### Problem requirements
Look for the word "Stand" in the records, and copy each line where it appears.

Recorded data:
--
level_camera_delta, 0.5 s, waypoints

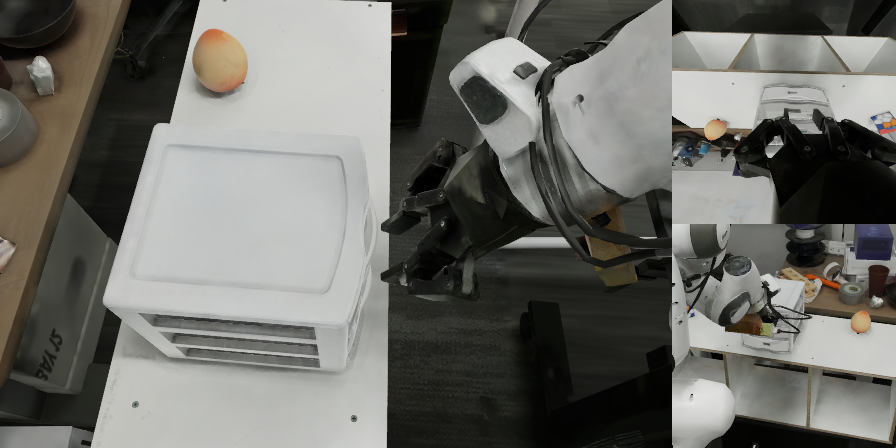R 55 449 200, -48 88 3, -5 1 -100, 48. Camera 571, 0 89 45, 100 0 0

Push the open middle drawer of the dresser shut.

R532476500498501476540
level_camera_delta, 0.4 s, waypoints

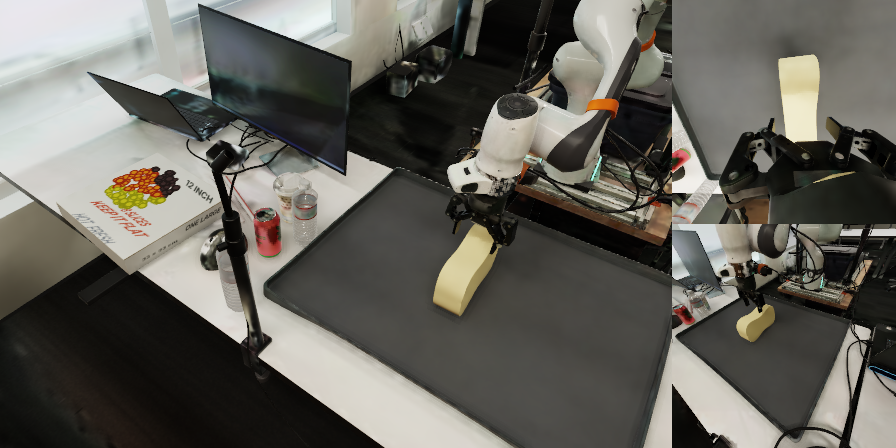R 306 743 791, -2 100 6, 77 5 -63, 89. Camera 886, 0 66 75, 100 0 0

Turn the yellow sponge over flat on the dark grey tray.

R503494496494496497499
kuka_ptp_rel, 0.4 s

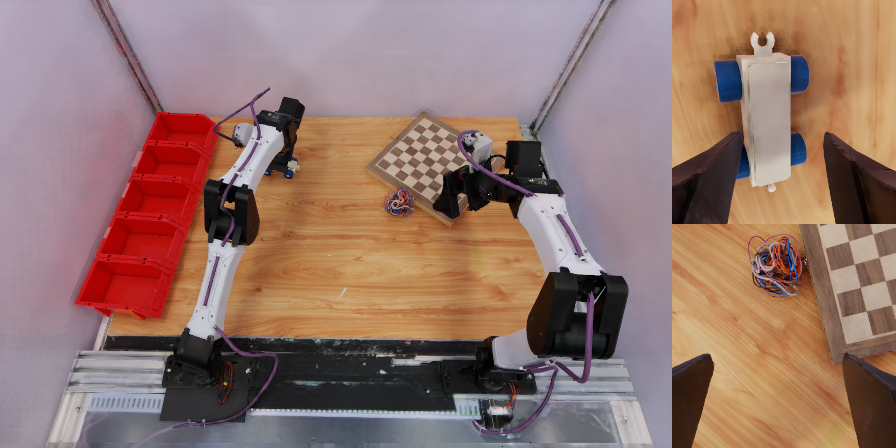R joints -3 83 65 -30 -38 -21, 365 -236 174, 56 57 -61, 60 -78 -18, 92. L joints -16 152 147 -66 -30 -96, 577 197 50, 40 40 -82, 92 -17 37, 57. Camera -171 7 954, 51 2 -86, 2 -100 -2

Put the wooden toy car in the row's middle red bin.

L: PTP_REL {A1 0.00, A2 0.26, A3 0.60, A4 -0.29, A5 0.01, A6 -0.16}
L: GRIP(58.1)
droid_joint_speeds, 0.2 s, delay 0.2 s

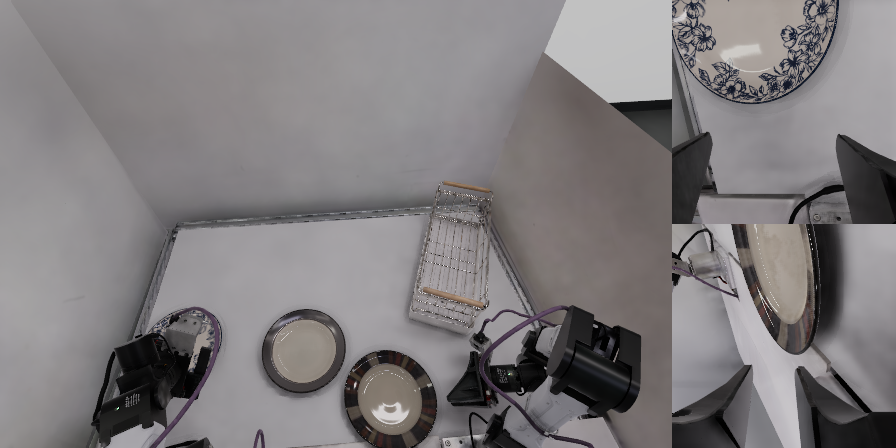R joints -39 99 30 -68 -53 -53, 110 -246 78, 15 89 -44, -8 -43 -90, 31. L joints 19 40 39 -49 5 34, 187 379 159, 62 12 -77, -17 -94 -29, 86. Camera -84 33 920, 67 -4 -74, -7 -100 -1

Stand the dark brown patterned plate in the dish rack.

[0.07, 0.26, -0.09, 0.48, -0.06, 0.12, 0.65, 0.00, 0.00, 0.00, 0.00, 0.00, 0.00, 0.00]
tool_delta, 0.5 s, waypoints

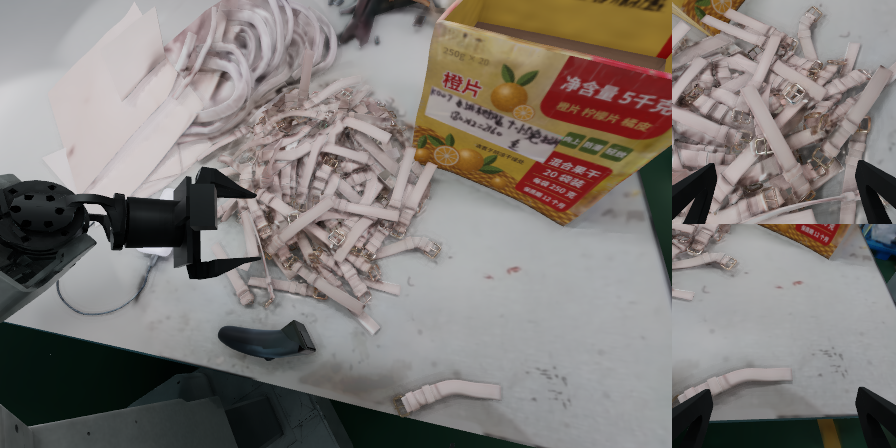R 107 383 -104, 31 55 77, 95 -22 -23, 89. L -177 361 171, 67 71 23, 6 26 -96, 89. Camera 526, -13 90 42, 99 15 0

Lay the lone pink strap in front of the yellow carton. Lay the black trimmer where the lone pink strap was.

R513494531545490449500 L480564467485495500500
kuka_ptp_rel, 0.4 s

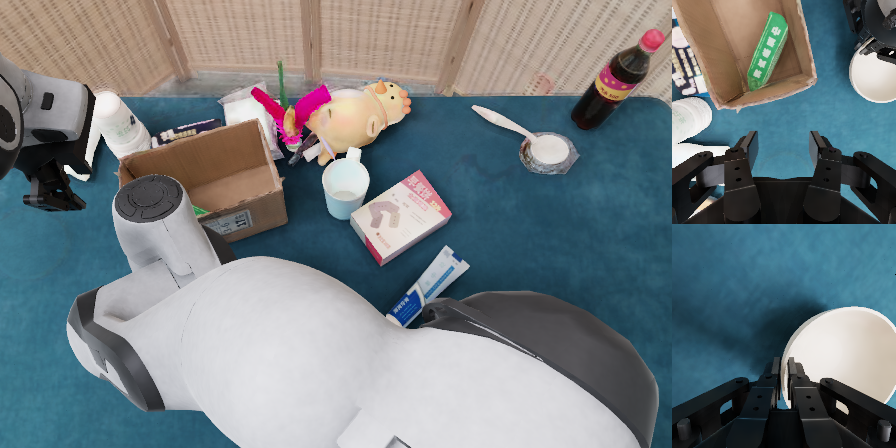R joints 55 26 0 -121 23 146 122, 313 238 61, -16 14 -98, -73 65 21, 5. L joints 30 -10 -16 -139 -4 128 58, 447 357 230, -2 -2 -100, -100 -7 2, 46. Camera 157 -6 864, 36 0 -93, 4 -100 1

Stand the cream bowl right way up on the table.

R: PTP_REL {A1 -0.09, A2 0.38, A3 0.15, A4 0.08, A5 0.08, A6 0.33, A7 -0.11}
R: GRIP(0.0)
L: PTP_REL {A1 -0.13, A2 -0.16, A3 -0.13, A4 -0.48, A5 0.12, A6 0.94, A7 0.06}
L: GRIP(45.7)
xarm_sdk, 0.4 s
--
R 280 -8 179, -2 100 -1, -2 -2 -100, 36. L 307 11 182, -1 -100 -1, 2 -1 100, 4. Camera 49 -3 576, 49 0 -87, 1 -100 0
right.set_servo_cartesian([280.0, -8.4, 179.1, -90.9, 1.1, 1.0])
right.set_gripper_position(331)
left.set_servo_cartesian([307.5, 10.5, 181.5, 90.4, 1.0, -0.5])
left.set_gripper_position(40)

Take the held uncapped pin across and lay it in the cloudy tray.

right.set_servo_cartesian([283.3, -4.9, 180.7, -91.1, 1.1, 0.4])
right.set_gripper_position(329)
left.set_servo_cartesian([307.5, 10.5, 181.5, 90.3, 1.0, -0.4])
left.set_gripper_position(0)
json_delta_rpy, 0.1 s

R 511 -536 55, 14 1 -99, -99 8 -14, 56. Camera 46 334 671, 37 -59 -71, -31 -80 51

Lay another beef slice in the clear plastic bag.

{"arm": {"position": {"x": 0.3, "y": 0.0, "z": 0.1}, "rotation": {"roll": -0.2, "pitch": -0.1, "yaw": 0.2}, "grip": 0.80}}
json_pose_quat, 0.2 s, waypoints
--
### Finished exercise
Stand the dark brown patterned plate in the dish rack.
Stand the cream bowl right way up on the table.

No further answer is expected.